Muitas vezes, na correria do dia a dia, não prestamos atenção em tudo que comemos e nem pensamos nos efeitos que cada alimento pode causar no organismo. Apesar de estarmos sempre preocupados com o peso e aquela gordurinha acumulada na barriga, é preciso entender que as consequências da alimentação atingem o corpo como um todo (inclusive os olhos).

Em um estudo publicado recentemente, foi observado que a adoção de uma dieta rica em vegetais, leguminosas, frutas, grãos integrais, tomates e frutos do mar esteve ligada a um número menor de casos de Degeneração Macular Relacionada à Idade (DMRI). Por outro lado, os números foram maiores entre as pessoas que faziam consumo maior de carne vermelha e processada, laticínios com alto teor de gordura, batatas fritas e grãos refinados. De acordo com os pesquisadores, isso ocorreu pela associação positiva dos carotenoides e ácidos graxos com a saúde ocular.

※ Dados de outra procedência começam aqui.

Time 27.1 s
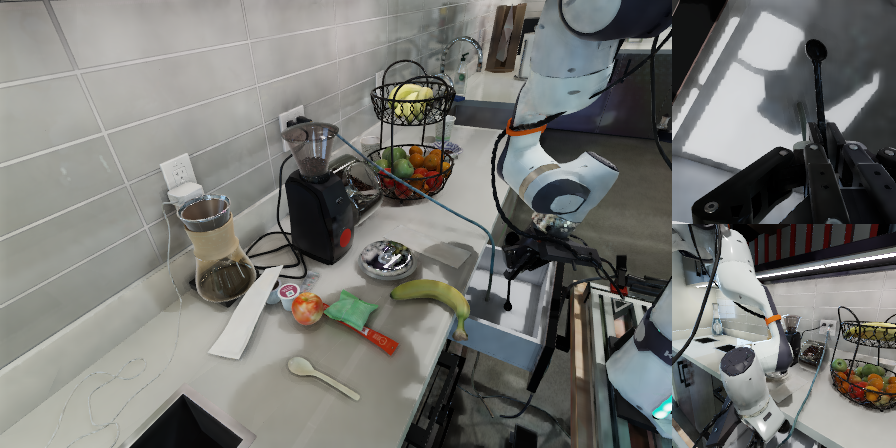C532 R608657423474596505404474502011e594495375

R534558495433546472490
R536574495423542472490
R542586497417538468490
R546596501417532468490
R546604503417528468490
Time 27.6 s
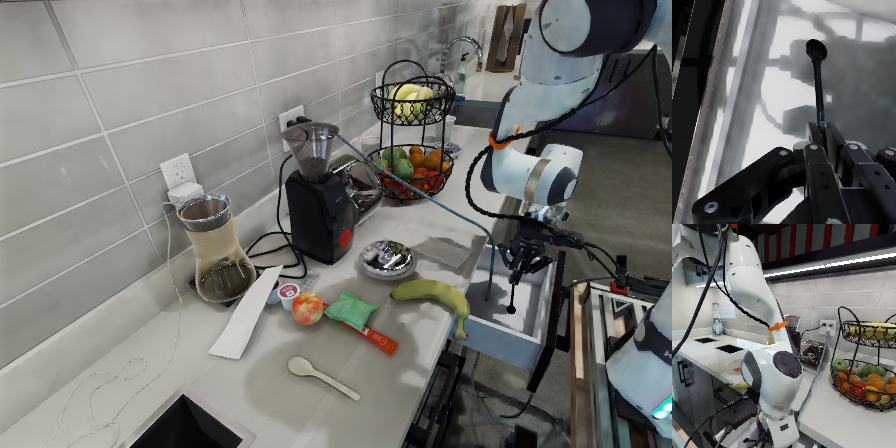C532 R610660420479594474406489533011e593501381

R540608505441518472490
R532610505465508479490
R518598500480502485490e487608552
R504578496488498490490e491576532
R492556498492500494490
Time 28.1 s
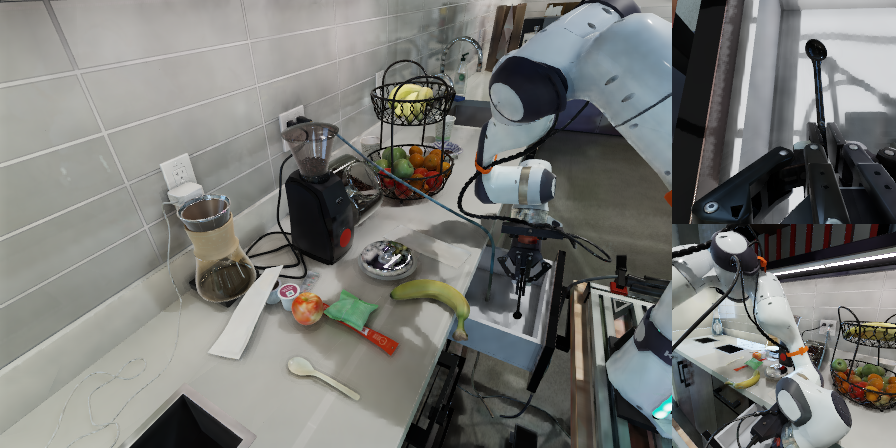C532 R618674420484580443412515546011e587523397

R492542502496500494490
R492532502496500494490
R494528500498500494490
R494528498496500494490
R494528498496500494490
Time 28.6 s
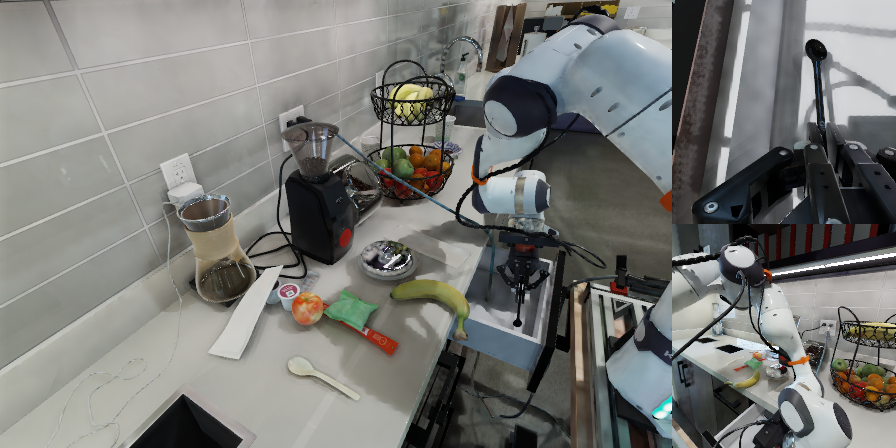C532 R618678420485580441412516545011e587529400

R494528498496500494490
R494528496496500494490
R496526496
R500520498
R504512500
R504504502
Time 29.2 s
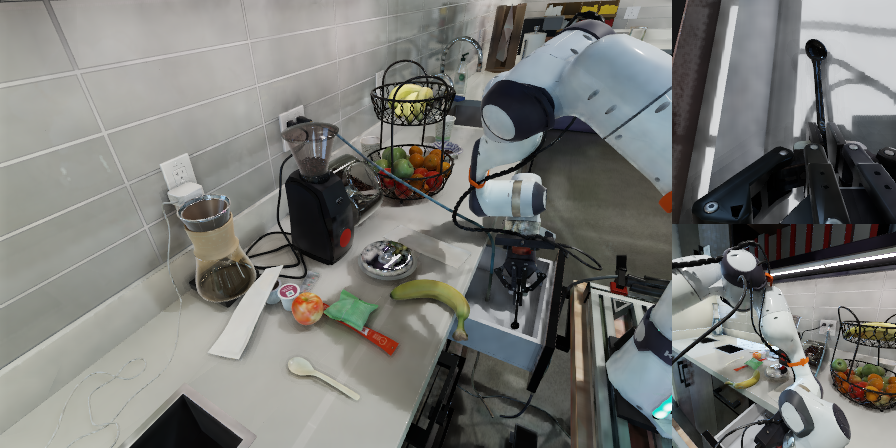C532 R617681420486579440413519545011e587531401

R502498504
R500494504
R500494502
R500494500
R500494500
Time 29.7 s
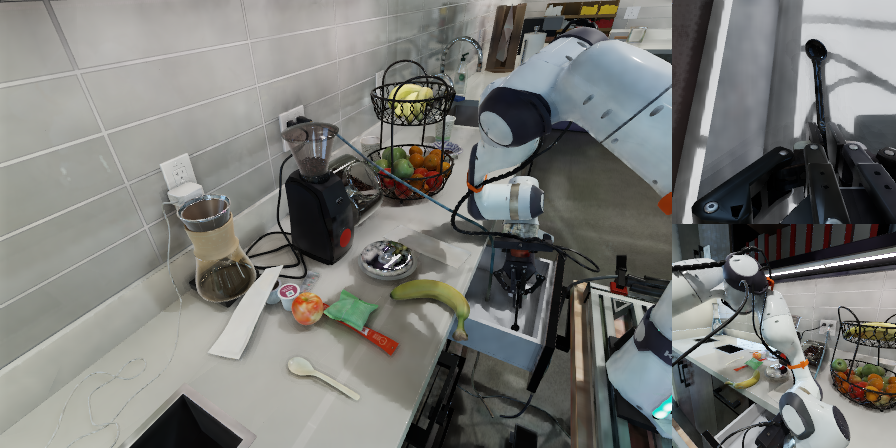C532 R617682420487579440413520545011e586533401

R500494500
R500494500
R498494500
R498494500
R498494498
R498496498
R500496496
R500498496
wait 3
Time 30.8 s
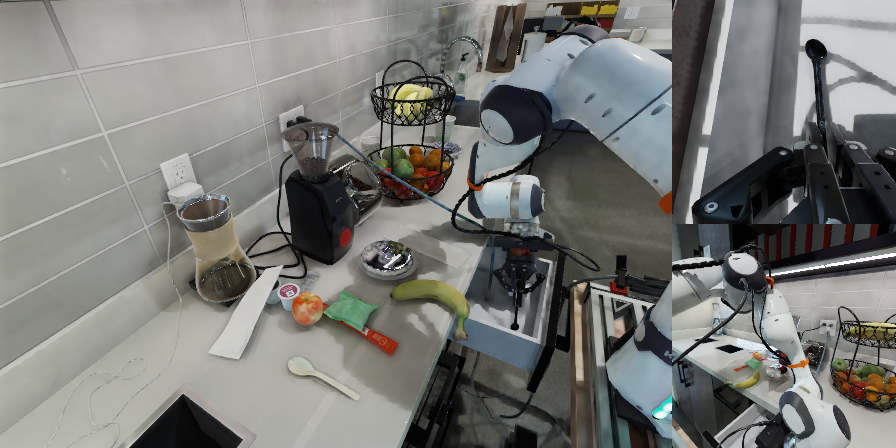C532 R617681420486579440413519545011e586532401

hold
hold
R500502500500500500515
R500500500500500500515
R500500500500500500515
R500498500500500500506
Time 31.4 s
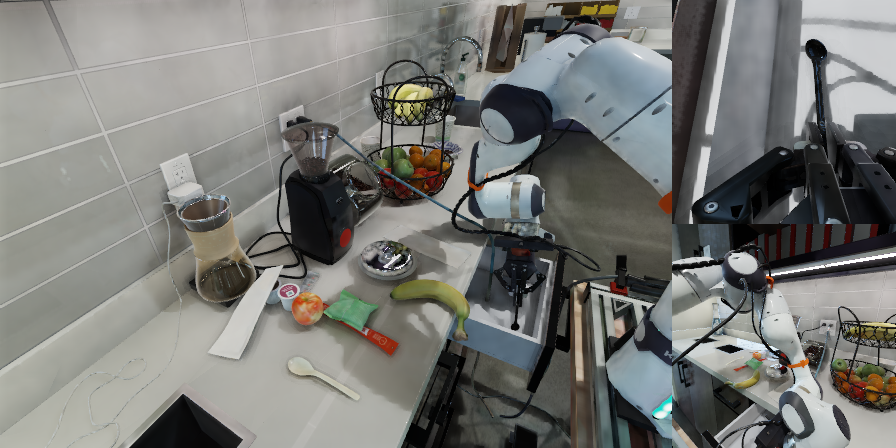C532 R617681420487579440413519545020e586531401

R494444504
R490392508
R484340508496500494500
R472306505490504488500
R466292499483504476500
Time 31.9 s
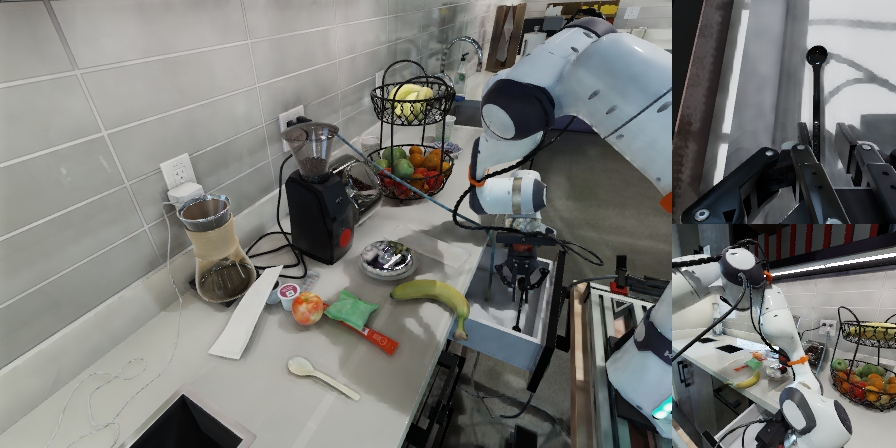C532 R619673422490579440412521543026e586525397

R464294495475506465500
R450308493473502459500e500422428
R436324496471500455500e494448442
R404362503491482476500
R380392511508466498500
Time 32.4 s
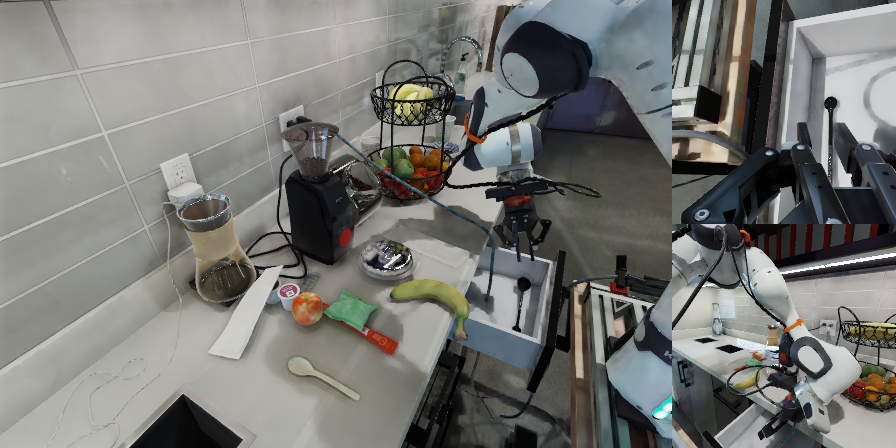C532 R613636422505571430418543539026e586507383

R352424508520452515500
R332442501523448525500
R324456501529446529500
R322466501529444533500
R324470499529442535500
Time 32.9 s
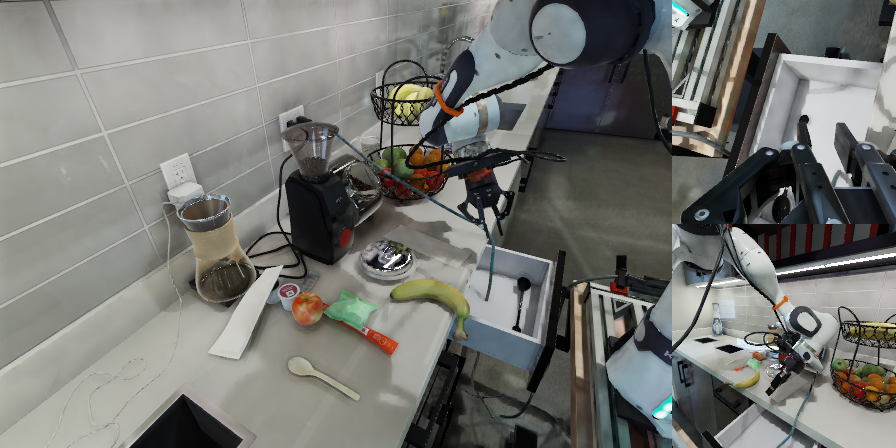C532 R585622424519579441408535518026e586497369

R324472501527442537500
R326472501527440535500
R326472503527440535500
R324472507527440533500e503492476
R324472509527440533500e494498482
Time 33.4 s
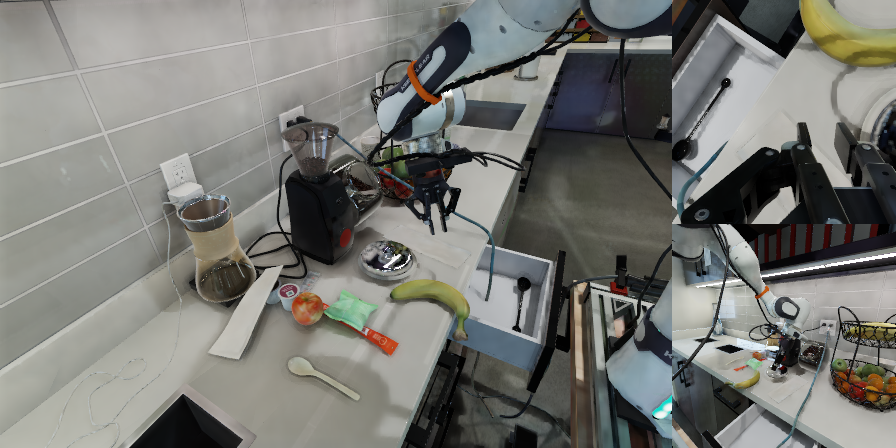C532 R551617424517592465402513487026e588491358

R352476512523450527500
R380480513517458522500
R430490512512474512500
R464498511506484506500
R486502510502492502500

Para facilitar a sua compreensão, aqui está uma lista de bons alimentos que podem melhorar a capacidade de enxergar e evitar doenças oculares sérias como o glaucoma e a degeneração macular.

O que comer?

- Peixes: sardinha, bacalhau, salmão e atum são ricos em ômega 3, uma gordura essencial para a saúde ocular. Além disso, são fontes de ácidos graxos e vitaminas A, B, D e E, que estimulam a boa circulação sanguínea e beneficiam o transporte de oxigênio até as estruturas oculares.

- Ovo: a luteína e a zeaxantina presentes na gema protegem a mácula, prevenindo sua degeneração.

- Frutas, legumes e verduras: maçã, laranja, cenoura, mamão papaia, tangerina, brócolis, couve e outros de cor amarela e verde são ricos em carotenoides, substâncias que previnem a deterioração da mácula. Já as frutas vermelhas, como morango, framboesa, amoras e cerejas, são alimentos antioxidantes, combatem os radicais livres, são fontes de vitamina C e de flavonoides e, por isso, previnem a perda de visão e degeneração macular.

- Alho, cebola, manjericão e orégano: esses alimentos são ricos em cálcio, fósforo e vitaminas B e C, e por isso atuam contra os micróbios e vírus. Além disso, esses nutrientes também ajudam a dilatar os vasos sanguíneos, diminuindo a pressão arterial e prevenindo o glaucoma.

- Óleo de linhaça: boa fonte de vitamina E, ácidos graxos, ômega 3, 6 e 9, atuando no combate ao olho seco.

- Gorduras limpas: castanha de coco, abacate, azeite de oliva, nozes e sementes possuem gorduras e antioxidantes que protegem a camada no fundo do globo ocular.

- Azeite virgem: rico em ômega 3, esse azeite também atua na prevenção da degeneração macular.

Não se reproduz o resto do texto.